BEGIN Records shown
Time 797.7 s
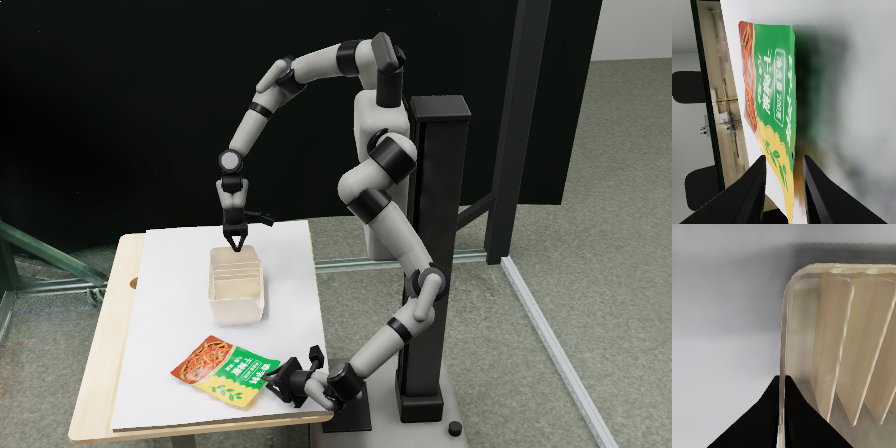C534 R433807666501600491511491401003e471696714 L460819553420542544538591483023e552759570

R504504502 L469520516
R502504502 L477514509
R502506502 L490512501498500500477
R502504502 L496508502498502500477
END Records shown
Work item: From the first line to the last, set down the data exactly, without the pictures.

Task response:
Time 797.7 s
C534 R433807666501600491511491401003e471696714 L460819553420542544538591483023e552759570

R504504502 L469520516
R502504502 L477514509
R502506502 L490512501498500500477
R502504502 L496508502498502500477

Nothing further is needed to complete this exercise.